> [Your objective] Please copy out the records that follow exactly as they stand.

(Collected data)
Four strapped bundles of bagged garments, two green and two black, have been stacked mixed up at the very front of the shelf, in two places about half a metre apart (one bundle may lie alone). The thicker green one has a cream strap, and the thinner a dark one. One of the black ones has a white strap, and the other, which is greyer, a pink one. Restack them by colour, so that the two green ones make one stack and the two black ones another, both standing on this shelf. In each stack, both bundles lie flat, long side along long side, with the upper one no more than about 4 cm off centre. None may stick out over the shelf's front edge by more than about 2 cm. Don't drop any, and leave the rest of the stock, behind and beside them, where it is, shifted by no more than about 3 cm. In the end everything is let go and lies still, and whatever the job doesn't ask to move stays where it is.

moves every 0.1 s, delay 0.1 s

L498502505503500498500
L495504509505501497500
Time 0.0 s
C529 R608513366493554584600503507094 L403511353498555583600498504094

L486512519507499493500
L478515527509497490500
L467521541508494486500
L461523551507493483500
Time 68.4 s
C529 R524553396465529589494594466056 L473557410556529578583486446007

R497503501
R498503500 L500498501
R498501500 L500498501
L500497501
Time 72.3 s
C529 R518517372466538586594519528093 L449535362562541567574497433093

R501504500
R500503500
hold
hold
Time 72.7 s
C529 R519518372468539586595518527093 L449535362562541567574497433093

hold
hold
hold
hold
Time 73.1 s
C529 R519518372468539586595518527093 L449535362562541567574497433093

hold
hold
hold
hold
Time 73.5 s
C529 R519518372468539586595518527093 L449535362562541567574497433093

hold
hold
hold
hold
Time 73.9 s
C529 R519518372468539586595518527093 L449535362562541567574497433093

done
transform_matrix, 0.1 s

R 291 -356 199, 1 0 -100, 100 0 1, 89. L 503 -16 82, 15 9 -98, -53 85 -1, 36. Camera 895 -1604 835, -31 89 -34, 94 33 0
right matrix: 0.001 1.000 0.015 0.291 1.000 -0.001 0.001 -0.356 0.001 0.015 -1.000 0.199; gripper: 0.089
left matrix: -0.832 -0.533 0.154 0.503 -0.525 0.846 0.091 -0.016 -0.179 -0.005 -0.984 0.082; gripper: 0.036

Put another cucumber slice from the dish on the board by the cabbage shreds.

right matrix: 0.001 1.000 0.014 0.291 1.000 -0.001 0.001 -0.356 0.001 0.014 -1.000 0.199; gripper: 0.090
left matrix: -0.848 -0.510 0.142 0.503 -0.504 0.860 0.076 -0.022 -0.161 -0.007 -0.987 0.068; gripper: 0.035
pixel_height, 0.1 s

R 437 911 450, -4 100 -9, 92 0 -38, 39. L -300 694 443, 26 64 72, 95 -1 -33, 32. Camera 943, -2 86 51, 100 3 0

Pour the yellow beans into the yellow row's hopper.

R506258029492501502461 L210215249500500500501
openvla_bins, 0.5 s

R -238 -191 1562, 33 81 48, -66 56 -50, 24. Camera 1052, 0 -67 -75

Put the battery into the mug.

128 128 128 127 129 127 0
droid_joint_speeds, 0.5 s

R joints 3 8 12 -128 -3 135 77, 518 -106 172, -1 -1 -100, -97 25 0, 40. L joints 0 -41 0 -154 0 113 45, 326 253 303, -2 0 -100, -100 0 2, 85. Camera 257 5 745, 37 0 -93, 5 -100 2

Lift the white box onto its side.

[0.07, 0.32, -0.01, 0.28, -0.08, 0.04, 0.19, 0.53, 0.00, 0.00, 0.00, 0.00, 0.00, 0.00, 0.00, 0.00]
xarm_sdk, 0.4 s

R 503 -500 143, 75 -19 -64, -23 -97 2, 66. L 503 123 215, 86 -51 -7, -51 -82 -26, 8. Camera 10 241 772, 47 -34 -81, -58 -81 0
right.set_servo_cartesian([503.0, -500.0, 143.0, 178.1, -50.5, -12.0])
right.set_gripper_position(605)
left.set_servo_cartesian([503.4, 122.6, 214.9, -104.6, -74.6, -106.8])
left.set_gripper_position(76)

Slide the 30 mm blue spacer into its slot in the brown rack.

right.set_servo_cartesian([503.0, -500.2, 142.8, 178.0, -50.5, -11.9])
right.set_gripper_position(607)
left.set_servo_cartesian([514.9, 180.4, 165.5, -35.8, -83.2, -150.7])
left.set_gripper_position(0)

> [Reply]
Four strapped bundles of bagged garments, two green and two black, have been stacked mixed up at the very front of the shelf, in two places about half a metre apart (one bundle may lie alone). The thicker green one has a cream strap, and the thinner a dark one. One of the black ones has a white strap, and the other, which is greyer, a pink one. Restack them by colour, so that the two green ones make one stack and the two black ones another, both standing on this shelf. In each stack, both bundles lie flat, long side along long side, with the upper one no more than about 4 cm off centre. None may stick out over the shelf's front edge by more than about 2 cm. Don't drop any, and leave the rest of the stock, behind and beside them, where it is, shifted by no more than about 3 cm. In the end everything is let go and lies still, and whatever the job doesn't ask to move stays where it is.

moves every 0.1 s, delay 0.1 s

L498502505503500498500
L495504509505501497500
Time 0.0 s
C529 R608513366493554584600503507094 L403511353498555583600498504094

L486512519507499493500
L478515527509497490500
L467521541508494486500
L461523551507493483500
Time 68.4 s
C529 R524553396465529589494594466056 L473557410556529578583486446007

R497503501
R498503500 L500498501
R498501500 L500498501
L500497501
Time 72.3 s
C529 R518517372466538586594519528093 L449535362562541567574497433093

R501504500
R500503500
hold
hold
Time 72.7 s
C529 R519518372468539586595518527093 L449535362562541567574497433093

hold
hold
hold
hold
Time 73.1 s
C529 R519518372468539586595518527093 L449535362562541567574497433093

hold
hold
hold
hold
Time 73.5 s
C529 R519518372468539586595518527093 L449535362562541567574497433093

hold
hold
hold
hold
Time 73.9 s
C529 R519518372468539586595518527093 L449535362562541567574497433093

done
transform_matrix, 0.1 s

R 291 -356 199, 1 0 -100, 100 0 1, 89. L 503 -16 82, 15 9 -98, -53 85 -1, 36. Camera 895 -1604 835, -31 89 -34, 94 33 0
right matrix: 0.001 1.000 0.015 0.291 1.000 -0.001 0.001 -0.356 0.001 0.015 -1.000 0.199; gripper: 0.089
left matrix: -0.832 -0.533 0.154 0.503 -0.525 0.846 0.091 -0.016 -0.179 -0.005 -0.984 0.082; gripper: 0.036

Put another cucumber slice from the dish on the board by the cabbage shreds.

right matrix: 0.001 1.000 0.014 0.291 1.000 -0.001 0.001 -0.356 0.001 0.014 -1.000 0.199; gripper: 0.090
left matrix: -0.848 -0.510 0.142 0.503 -0.504 0.860 0.076 -0.022 -0.161 -0.007 -0.987 0.068; gripper: 0.035
pixel_height, 0.1 s

R 437 911 450, -4 100 -9, 92 0 -38, 39. L -300 694 443, 26 64 72, 95 -1 -33, 32. Camera 943, -2 86 51, 100 3 0

Pour the yellow beans into the yellow row's hopper.

R506258029492501502461 L210215249500500500501
openvla_bins, 0.5 s

R -238 -191 1562, 33 81 48, -66 56 -50, 24. Camera 1052, 0 -67 -75

Put the battery into the mug.

128 128 128 127 129 127 0
droid_joint_speeds, 0.5 s

R joints 3 8 12 -128 -3 135 77, 518 -106 172, -1 -1 -100, -97 25 0, 40. L joints 0 -41 0 -154 0 113 45, 326 253 303, -2 0 -100, -100 0 2, 85. Camera 257 5 745, 37 0 -93, 5 -100 2

Lift the white box onto its side.

[0.07, 0.32, -0.01, 0.28, -0.08, 0.04, 0.19, 0.53, 0.00, 0.00, 0.00, 0.00, 0.00, 0.00, 0.00, 0.00]
xarm_sdk, 0.4 s

R 503 -500 143, 75 -19 -64, -23 -97 2, 66. L 503 123 215, 86 -51 -7, -51 -82 -26, 8. Camera 10 241 772, 47 -34 -81, -58 -81 0
right.set_servo_cartesian([503.0, -500.0, 143.0, 178.1, -50.5, -12.0])
right.set_gripper_position(605)
left.set_servo_cartesian([503.4, 122.6, 214.9, -104.6, -74.6, -106.8])
left.set_gripper_position(76)

Slide the 30 mm blue spacer into its slot in the brown rack.

right.set_servo_cartesian([503.0, -500.2, 142.8, 178.0, -50.5, -11.9])
right.set_gripper_position(607)
left.set_servo_cartesian([514.9, 180.4, 165.5, -35.8, -83.2, -150.7])
left.set_gripper_position(0)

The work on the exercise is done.